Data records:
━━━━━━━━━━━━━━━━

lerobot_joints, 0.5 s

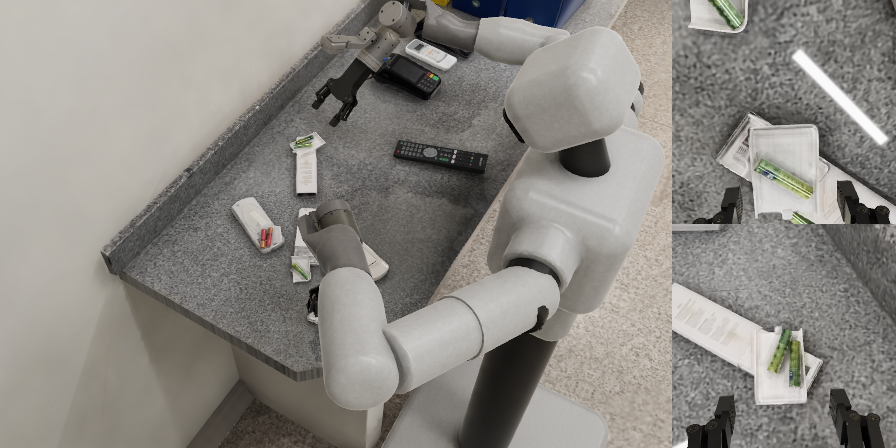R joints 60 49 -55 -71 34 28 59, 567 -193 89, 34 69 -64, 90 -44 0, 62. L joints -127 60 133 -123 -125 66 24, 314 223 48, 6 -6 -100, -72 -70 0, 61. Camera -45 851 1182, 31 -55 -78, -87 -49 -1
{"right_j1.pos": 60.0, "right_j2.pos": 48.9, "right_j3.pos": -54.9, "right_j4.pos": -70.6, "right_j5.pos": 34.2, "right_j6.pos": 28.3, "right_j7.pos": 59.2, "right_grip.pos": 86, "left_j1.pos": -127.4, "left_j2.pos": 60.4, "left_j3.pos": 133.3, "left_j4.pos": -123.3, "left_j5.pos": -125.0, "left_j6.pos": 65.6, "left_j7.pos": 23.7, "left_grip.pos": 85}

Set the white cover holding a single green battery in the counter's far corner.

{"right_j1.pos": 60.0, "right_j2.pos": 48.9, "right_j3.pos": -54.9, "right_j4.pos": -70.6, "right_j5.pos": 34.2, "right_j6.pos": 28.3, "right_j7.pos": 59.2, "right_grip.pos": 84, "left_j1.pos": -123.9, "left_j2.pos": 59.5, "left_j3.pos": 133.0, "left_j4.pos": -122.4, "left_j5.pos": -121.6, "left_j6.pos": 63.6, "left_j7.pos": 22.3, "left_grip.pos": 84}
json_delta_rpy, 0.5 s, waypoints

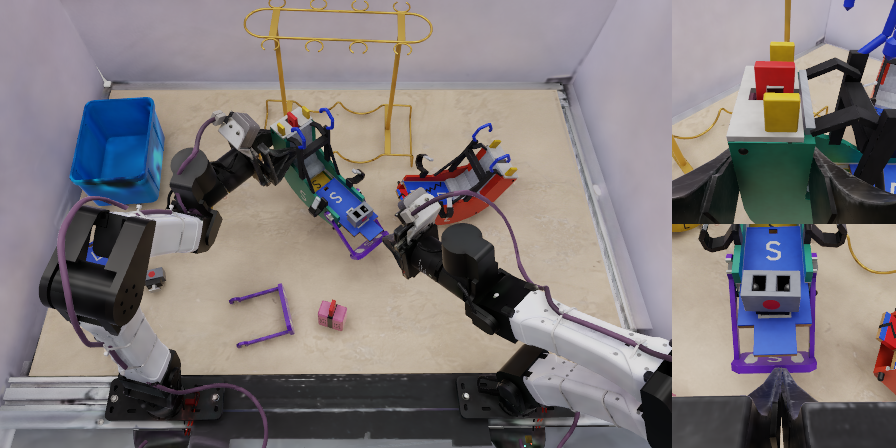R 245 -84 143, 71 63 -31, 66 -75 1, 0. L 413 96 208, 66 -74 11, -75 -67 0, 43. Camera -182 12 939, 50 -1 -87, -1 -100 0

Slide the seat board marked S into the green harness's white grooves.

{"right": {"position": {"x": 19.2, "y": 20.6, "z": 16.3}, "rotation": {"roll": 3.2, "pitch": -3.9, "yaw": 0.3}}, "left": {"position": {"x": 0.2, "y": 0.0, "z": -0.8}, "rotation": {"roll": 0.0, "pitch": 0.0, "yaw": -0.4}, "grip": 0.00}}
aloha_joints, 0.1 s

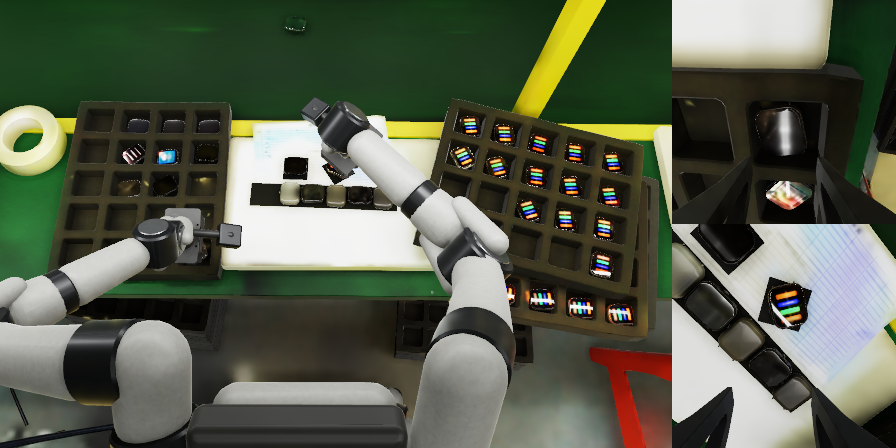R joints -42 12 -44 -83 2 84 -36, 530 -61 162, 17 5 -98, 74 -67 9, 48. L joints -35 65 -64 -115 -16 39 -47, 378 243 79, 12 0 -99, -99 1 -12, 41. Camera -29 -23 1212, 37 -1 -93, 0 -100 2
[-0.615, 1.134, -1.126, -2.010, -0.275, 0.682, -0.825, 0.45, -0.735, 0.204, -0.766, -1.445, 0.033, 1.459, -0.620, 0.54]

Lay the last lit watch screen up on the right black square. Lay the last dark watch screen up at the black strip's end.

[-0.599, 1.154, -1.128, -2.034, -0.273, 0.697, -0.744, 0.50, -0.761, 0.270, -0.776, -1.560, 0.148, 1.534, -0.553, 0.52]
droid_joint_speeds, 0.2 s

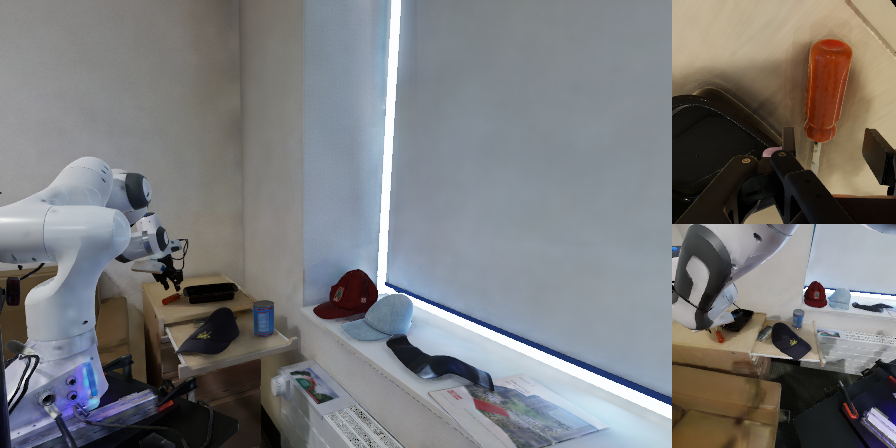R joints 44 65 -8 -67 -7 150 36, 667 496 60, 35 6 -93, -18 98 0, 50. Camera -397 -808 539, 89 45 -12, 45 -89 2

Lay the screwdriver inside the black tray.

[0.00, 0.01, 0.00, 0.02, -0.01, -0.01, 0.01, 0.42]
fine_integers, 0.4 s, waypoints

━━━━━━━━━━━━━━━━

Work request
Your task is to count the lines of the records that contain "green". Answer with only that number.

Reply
2